PDA

View Full Version : How do I get rid of ants nests?



Big Shed
12th January 2009, 03:17 PM
We are getting more and more big ants nests, looks like bull ants.

What have people found that will get rid of these, some are a couple of meters in diam on the surface and in the house garden.

Ron Dunn
12th January 2009, 03:32 PM
I'm trying Defender Home Defence in a 4L spray pack. Can't say if I'm winning yet, but it seems to be working.

Woodwould
12th January 2009, 03:44 PM
ANFO. 100% guaranteed!

Big Shed
12th January 2009, 03:53 PM
ANFO. 100% guaranteed!

Perhaps a bit drastic? SWMBO would like to keep her garden in one piece:doh:

Woodwould
12th January 2009, 04:00 PM
Not even a little tin full? :C

echnidna
12th January 2009, 04:33 PM
sump oil down the hole fixes em

Pat
12th January 2009, 04:50 PM
Ok, I'll bite, what in the blue blazes is ANFO?

rotten_66
12th January 2009, 04:58 PM
ANFO = ammonium nitrate fuel oil, aka "Home made explosives"

Wongdai
12th January 2009, 05:02 PM
A ring of Johnson's Baby Powder around the ant's nest will make them move away. They wont walk across the stuff so they up house and move.

Vernonv
12th January 2009, 05:07 PM
A ring of Johnson's Baby Powder around the ant's nest will make them move away.
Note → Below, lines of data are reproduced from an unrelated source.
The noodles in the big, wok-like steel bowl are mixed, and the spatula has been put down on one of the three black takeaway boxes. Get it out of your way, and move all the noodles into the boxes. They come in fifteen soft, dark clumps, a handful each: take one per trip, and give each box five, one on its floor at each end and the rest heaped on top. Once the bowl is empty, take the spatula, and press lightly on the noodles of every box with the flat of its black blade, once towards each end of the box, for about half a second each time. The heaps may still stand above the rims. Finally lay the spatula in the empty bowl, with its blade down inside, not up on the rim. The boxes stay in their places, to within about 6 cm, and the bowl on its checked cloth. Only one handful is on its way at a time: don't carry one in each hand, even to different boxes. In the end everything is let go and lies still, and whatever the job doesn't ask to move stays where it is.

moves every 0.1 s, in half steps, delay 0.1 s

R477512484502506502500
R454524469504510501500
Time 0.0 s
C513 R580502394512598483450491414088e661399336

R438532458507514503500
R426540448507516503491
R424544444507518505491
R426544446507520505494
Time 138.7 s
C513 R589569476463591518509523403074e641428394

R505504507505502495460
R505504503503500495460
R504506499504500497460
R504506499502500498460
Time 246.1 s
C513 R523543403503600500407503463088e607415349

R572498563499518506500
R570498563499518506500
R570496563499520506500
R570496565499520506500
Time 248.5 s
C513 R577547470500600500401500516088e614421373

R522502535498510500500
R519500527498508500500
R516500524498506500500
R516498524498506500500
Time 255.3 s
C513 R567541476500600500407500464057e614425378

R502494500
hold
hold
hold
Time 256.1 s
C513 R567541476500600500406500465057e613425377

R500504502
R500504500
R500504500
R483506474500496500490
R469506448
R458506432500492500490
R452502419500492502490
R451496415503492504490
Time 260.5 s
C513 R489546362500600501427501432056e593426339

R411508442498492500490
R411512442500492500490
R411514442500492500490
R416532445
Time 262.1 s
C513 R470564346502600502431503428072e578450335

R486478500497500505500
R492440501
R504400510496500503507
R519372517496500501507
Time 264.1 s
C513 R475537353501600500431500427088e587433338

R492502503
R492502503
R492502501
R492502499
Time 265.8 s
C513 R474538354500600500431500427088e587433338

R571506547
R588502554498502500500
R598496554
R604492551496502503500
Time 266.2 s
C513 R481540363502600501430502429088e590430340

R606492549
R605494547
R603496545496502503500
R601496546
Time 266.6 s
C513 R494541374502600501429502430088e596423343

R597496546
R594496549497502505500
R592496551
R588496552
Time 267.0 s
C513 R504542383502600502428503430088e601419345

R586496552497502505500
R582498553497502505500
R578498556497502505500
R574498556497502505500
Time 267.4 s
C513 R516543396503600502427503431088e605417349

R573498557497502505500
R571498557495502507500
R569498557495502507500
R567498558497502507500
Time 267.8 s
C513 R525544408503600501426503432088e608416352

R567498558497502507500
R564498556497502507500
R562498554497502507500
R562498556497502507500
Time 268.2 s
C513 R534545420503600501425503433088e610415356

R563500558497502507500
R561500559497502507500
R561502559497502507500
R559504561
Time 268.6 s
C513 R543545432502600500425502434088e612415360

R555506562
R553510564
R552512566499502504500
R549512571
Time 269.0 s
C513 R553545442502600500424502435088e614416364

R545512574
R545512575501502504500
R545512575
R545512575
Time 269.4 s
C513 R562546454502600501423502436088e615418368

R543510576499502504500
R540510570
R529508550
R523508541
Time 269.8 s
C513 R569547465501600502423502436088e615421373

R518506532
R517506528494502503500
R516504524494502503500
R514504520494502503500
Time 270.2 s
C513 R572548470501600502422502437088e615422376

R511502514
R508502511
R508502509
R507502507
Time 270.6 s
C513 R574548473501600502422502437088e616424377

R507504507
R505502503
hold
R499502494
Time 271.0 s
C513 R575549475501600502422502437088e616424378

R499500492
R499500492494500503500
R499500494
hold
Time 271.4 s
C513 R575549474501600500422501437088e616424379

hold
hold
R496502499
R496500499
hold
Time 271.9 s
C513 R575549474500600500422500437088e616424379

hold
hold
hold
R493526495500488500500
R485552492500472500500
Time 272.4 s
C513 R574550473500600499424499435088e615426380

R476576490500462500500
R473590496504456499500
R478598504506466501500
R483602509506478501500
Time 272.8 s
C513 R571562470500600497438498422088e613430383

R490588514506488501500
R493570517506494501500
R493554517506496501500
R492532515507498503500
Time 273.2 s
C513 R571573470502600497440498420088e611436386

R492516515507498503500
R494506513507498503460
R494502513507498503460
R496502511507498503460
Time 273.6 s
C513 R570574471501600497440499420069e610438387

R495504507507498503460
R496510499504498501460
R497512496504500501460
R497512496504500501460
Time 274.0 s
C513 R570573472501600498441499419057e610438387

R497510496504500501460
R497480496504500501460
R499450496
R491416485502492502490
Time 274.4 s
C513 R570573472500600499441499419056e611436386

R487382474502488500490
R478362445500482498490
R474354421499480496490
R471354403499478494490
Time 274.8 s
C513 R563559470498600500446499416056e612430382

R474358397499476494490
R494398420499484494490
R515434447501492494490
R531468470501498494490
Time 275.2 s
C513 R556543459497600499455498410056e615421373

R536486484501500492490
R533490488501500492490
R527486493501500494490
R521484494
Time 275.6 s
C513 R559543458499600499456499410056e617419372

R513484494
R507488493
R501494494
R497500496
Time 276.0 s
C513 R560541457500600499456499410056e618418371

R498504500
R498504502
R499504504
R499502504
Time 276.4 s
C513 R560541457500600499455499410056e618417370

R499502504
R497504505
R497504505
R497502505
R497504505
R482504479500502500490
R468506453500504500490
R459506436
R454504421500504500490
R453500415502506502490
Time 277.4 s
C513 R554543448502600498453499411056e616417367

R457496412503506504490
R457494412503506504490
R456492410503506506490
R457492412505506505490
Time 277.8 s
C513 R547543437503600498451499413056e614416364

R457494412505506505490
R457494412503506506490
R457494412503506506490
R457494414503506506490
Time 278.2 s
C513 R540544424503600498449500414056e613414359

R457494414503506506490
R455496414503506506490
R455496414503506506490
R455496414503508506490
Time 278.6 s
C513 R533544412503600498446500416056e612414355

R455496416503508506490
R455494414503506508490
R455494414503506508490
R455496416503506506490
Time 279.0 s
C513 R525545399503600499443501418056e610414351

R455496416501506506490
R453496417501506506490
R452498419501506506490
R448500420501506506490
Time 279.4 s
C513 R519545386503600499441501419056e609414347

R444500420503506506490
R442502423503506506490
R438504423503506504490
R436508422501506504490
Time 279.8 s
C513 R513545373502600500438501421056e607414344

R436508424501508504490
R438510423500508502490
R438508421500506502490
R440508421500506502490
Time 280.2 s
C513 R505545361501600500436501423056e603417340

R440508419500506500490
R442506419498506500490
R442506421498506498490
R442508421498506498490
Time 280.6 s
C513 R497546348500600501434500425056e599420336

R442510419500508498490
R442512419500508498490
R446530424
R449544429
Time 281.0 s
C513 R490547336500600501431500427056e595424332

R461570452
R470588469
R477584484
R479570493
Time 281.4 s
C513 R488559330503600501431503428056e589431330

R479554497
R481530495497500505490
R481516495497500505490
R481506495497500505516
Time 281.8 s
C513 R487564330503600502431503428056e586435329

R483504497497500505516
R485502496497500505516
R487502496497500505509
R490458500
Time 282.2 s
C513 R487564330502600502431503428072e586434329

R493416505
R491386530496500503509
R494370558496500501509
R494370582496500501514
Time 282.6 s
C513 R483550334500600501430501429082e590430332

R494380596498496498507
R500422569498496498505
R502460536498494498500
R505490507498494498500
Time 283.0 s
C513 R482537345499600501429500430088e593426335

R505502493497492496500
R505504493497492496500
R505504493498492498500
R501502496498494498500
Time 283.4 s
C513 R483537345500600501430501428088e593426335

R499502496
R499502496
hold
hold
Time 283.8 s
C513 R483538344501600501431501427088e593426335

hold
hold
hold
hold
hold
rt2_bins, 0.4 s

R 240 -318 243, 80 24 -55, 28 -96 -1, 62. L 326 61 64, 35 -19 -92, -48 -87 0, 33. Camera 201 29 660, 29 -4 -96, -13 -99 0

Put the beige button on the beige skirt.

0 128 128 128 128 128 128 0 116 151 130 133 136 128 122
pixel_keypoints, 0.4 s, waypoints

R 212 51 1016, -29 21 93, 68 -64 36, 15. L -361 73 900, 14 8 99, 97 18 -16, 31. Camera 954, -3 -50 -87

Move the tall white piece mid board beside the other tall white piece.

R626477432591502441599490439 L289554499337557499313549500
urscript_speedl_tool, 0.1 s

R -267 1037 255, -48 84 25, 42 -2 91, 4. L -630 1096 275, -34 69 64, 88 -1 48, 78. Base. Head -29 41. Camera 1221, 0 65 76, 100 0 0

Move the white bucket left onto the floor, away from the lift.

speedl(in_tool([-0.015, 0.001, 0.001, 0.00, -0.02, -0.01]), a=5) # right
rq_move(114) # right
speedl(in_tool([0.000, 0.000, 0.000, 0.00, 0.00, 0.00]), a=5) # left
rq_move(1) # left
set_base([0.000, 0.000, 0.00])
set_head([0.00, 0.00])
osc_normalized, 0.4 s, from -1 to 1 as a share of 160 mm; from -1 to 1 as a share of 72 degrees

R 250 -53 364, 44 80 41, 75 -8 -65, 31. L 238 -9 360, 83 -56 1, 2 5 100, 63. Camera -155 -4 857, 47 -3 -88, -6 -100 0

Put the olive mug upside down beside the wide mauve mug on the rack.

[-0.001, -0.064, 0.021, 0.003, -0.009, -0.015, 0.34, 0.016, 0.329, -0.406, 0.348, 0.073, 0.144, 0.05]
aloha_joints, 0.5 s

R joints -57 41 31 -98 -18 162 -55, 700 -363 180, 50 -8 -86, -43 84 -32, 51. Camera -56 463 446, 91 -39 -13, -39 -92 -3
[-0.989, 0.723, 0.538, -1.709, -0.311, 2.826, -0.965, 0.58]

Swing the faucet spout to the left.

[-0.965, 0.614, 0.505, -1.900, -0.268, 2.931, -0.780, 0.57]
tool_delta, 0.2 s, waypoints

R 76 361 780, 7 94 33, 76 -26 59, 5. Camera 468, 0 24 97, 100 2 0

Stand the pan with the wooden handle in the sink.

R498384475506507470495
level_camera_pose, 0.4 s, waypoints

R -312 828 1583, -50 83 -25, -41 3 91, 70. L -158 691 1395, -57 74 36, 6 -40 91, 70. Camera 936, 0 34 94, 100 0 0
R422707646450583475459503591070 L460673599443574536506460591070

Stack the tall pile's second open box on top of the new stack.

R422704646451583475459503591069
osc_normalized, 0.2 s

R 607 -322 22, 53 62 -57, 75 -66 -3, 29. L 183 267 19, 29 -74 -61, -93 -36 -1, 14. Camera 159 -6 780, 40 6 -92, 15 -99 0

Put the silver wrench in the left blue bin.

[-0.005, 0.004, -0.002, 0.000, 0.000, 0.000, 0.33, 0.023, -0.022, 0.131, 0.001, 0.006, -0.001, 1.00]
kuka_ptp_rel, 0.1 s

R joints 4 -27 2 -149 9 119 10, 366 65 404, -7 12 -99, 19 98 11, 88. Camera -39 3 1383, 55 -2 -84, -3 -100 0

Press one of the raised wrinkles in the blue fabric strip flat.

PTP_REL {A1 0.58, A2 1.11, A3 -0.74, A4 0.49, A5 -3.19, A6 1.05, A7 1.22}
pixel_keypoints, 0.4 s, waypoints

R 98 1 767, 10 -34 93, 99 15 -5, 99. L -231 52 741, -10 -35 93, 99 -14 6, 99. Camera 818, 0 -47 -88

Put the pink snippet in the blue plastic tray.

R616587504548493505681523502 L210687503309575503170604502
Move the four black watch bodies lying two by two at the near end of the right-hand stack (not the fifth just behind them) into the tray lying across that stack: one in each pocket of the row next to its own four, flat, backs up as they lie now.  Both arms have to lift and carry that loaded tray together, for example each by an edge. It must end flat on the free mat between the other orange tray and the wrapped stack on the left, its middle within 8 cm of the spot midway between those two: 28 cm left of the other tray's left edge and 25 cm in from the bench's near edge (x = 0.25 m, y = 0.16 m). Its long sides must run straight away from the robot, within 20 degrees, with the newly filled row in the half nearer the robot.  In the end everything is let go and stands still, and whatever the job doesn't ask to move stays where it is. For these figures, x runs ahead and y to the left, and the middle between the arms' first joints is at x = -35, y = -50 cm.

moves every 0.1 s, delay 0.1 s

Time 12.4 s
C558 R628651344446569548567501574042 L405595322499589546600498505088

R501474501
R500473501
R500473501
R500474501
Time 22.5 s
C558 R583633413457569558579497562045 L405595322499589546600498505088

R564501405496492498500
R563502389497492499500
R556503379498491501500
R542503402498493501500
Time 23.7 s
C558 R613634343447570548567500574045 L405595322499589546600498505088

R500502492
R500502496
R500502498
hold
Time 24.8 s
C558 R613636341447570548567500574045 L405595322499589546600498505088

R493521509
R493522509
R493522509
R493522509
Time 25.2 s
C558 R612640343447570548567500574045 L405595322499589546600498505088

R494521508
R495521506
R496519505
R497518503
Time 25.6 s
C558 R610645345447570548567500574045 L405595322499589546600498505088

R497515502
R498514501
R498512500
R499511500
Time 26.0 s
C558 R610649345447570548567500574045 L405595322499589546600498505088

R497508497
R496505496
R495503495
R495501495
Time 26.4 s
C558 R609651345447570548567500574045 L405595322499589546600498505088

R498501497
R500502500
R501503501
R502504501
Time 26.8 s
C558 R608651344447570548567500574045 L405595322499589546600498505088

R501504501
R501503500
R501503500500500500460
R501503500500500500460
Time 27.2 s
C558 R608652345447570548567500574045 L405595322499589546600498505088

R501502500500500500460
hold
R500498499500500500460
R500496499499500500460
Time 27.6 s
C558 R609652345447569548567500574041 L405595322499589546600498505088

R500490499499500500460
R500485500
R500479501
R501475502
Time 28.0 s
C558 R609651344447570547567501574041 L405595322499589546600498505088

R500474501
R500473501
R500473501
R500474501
They wont walk across the stuff so they up house and move.

But how do they move on if they can't get past the baby powder ring? :U

Lignin
12th January 2009, 05:27 PM
Clever Dick!!!!!!!!!:o:o:o

Lignin
12th January 2009, 05:29 PM
I'm assured that Borax and whatever their favourite food id, does for them, but it's never worked for me!!:((:((

Vernonv
12th January 2009, 05:33 PM
I'm assured that Borax and whatever their favourite food id, does for them, but it's never worked for me!!:((:((

We have used something similar (borax and honey) and have limited success with getting rid of small brown ants. They seem to disappear in the short term (ie a month or so), but eventually come back.

Wongdai
12th January 2009, 06:22 PM
But how do they move on if they can't get past the baby powder ring? :U

lol. Maybe thats where flying ants come from!

Woodwould
12th January 2009, 06:37 PM
Ok, I'll bite, what in the blue blazes is ANFO?

ANFO was very common back home. PM me if you need any instructions. :;

BazzaDLB
12th January 2009, 11:48 PM
We have used something similar (borax and honey) and have limited success with getting rid of small brown ants. They seem to disappear in the short term (ie a month or so), but eventually come back.

Hi Vernon,

Can you advise where you have been able to source Borax.

I've looked on the shelves at the local supermarket near both the washing powders and pesticides and also asked at Bunnies without luck.

Should I go to a produce agency?

Thanks in advance

Vernonv
13th January 2009, 08:30 AM
Hi Baz,
The last lot my wife got in the cleaning section of the local Woolies. It was probably a couple of years ago now.

damian
13th January 2009, 09:55 AM
Petrol, about 5 liters wipes out any nest.

Vernonv
13th January 2009, 10:30 AM
Petrol, about 5 liters wipes out any nest.

Damian,
I'm starting to think you may be a bit of a fire bug.:U:U

damian
13th January 2009, 10:42 AM
Nope, you don't light it, you just pour it down. The ones it doesn't touch will die from the fumes.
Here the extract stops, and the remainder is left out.